Alain Resnais can best be understood as a “fellow traveler” to the French New Wave. He was a cinephile, he loved Hitchcock, Louis Feuillade and Jean Renoir yes, but unlike them, he was also far more generous to the pre-war French film-makers like Sacha Guitry, Jean Grémillon and Marcel L’Herbier. He also began making films a full decade before them. Here’s a fun fact, the only film by Alain Resnais to win an Oscar is the 1948 Van Gogh which won Best 2-Reel Documentary at the 1949 Academy Awards.

Before making his first feature, the landmark Hiroshima Mon Amour, Resnais already secured immortality by directing four of the greatest short films ever made in any language. Les Statues Meurent Aussi brought together Resnais, Chris Marker and cinematographer Ghislain Cloquet, one of the most piercing films ever made about colonialism, one of the few Western films admired by Senegalese master Ousmane Sembène. Other masterpieces include the mesmerizing and wondrous, Toute le mémoire du monde (1956) on the National Library of France, and his happiest short La Chant du Styrène (1958), a film about the manufacture of polystyrene plastics, shot in delirious color with narration in rhyming couplets supplied by the legendary Raymond Queneau. His most famous short is Night and Fog (1955), a film about the Holocaust that gazes at the horror without flinching or yielding to sentimentalism and despair.

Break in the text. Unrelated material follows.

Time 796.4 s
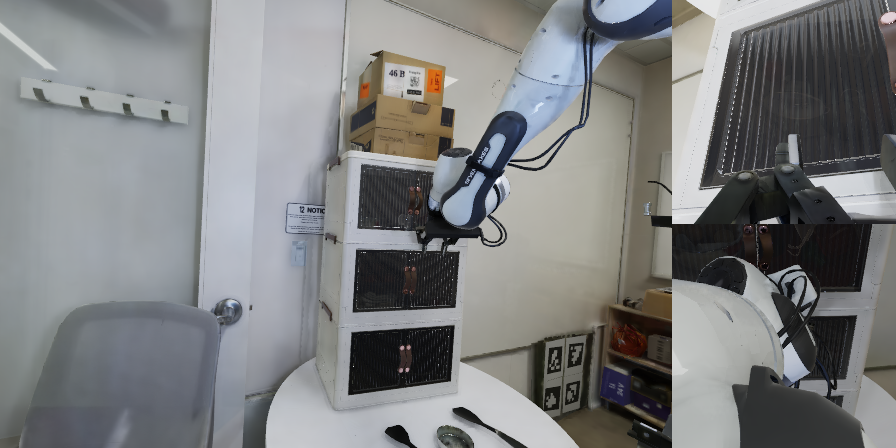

Resnais noted in an interview with Noel Burch that there were no fundamental differences between making shorts and features aside from the fact that short films were harder, required greater preparation and had more restrictions than the features. The films for which Resnais are best known for, and still his most influential work is Hiroshima Mon Amour (1959) and Last Year at Marienbad (1961) which is closer to the style of his short films than any feature afterwards. Their constructions are more rigid and tightly knit than the films that followed.

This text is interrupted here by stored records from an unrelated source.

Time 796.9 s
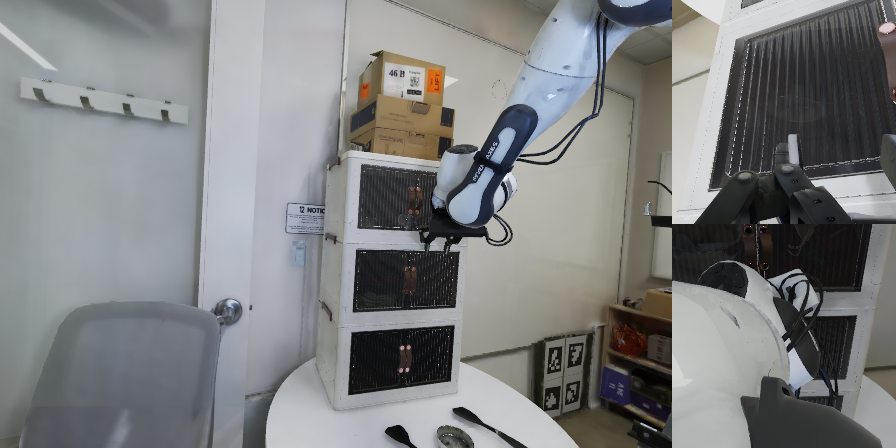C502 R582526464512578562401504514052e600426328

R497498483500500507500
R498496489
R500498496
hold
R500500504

Muriel ou le Temps d’un retour (1963) is perhaps a more important film from the standpoint of the development of Resnais’ career than Marienbad or Hiroshima Mon Amour. It is of course deeply political but the style is more eclectic. The theme of identity, the sense of the environment and the media structuring human consciousness, blurring our memories with our fantasies is achieved even more strongly in this film. This idea is developed in his later films, especially the epochal Stavisky…(1974) which recreates the period glamour and filigree of 30s only to locate death amidst the sunshine. With Stavisky being a tragic fraud who heralds the end of what Charles Boyer’s Baron describes with incredible emotion as “Biarritz-Bonheur”, a sign of a shop that he had only glimpsed once in passing but which to him describes the serenity, real or imagined, of the past.

Ultimately, Resnais’ films represent the most inspiring and optimistic bodies of work in film history because with each new major work, whether it’s Stavisky… or Providence (1977- A rare English-Language film with Dirk Bogarde and John Gielgud) to the impossibility that is Mon oncle d’Amérique (1980), he was constantly changing, discovering and shifting his style and approach, never resting in anything safe and conventional. The third phase of his career begins with Mélo (1986) and continued right until his recent triumphs of Pas sur la bouche (2003), Coeurs (2006), Vous n’avez encore rien vu (2012) and the film that has now become his final film, Aimer, boire et chanter (Life of Riley).

Like Antonioni and Bergman, Alain Resnais reinvented the cinema. Their passing along with Eric Rohmer, Danièle Huillet, Chris Marker, Claude Chabrol, Miklos Jansco and many others represents an apotheosis of cinema as the art of the 20th Century.